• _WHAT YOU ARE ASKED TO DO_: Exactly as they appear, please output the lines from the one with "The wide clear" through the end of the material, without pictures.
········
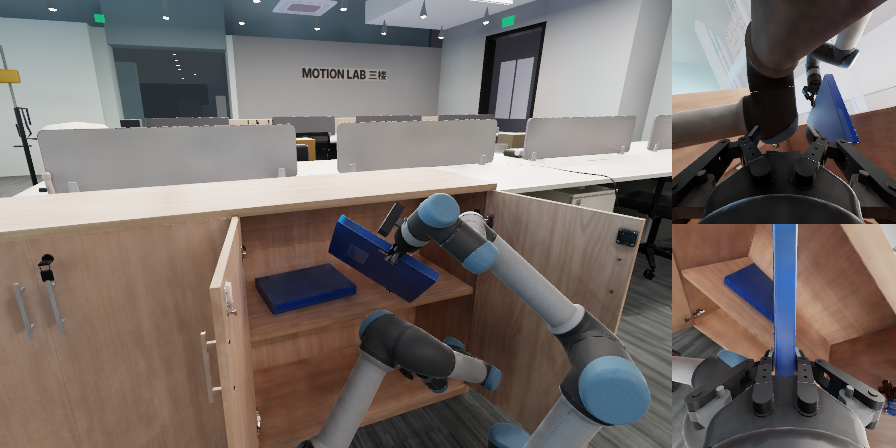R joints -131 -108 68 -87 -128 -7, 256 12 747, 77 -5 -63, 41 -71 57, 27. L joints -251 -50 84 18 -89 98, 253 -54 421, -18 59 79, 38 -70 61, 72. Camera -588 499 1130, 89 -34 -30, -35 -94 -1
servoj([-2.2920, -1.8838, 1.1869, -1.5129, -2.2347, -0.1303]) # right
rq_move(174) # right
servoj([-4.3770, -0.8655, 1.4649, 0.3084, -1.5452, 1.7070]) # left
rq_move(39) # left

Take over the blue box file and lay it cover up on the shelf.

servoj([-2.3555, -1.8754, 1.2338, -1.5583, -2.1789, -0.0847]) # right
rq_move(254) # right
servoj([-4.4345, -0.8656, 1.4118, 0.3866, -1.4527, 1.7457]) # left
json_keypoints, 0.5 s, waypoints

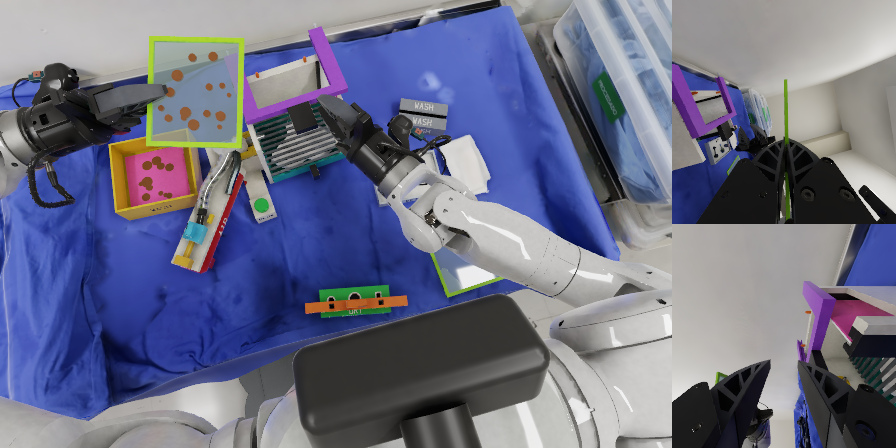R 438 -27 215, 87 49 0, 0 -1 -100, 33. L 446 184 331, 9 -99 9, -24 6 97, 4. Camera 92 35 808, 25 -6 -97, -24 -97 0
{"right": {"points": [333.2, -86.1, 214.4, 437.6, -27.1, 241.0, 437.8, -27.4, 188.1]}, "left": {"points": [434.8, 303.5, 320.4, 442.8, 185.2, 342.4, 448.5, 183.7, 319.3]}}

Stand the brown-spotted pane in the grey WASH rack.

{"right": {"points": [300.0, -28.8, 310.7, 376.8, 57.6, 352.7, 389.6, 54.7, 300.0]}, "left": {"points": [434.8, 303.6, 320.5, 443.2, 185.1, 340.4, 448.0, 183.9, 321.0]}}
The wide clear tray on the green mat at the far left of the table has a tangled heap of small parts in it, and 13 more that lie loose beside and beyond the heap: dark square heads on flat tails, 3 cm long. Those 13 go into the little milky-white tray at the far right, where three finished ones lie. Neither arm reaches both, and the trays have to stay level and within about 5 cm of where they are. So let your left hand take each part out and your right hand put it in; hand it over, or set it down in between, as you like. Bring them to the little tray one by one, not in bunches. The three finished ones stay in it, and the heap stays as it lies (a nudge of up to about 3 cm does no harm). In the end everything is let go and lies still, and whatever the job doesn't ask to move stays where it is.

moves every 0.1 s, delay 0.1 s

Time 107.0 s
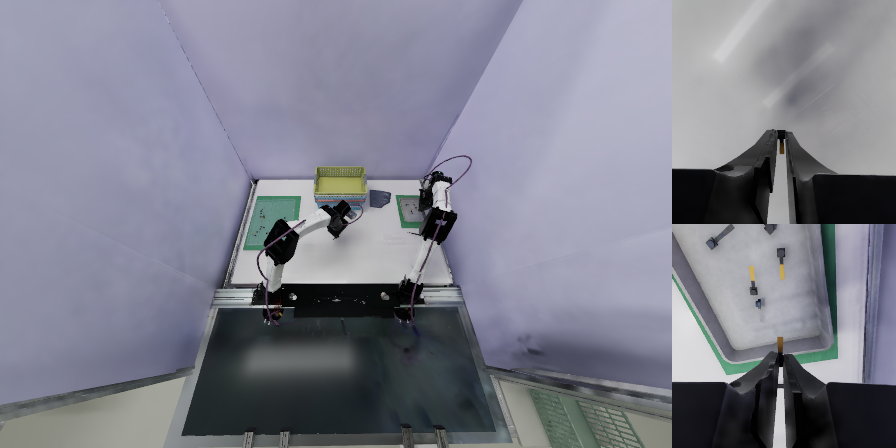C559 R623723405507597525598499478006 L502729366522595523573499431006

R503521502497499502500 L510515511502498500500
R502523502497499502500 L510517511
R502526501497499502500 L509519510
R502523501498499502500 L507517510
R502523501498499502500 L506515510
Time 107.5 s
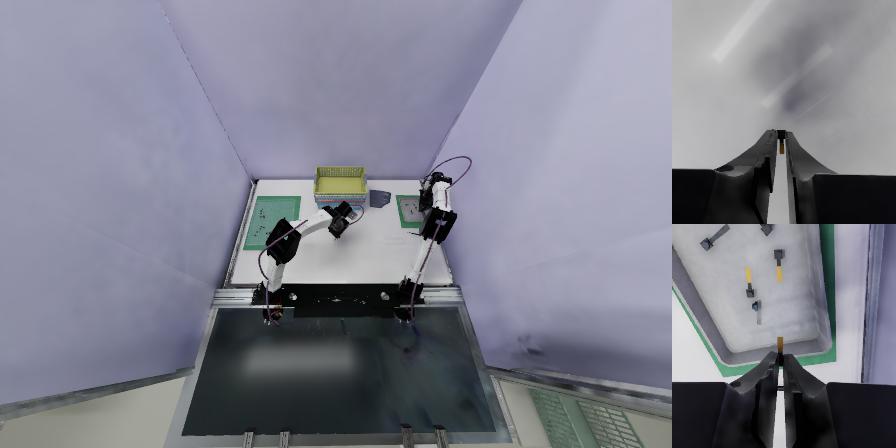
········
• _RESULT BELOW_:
The wide clear tray on the green mat at the far left of the table has a tangled heap of small parts in it, and 13 more that lie loose beside and beyond the heap: dark square heads on flat tails, 3 cm long. Those 13 go into the little milky-white tray at the far right, where three finished ones lie. Neither arm reaches both, and the trays have to stay level and within about 5 cm of where they are. So let your left hand take each part out and your right hand put it in; hand it over, or set it down in between, as you like. Bring them to the little tray one by one, not in bunches. The three finished ones stay in it, and the heap stays as it lies (a nudge of up to about 3 cm does no harm). In the end everything is let go and lies still, and whatever the job doesn't ask to move stays where it is.

moves every 0.1 s, delay 0.1 s

Time 107.0 s
C559 R623723405507597525598499478006 L502729366522595523573499431006

R503521502497499502500 L510515511502498500500
R502523502497499502500 L510517511
R502526501497499502500 L509519510
R502523501498499502500 L507517510
R502523501498499502500 L506515510
Time 107.5 s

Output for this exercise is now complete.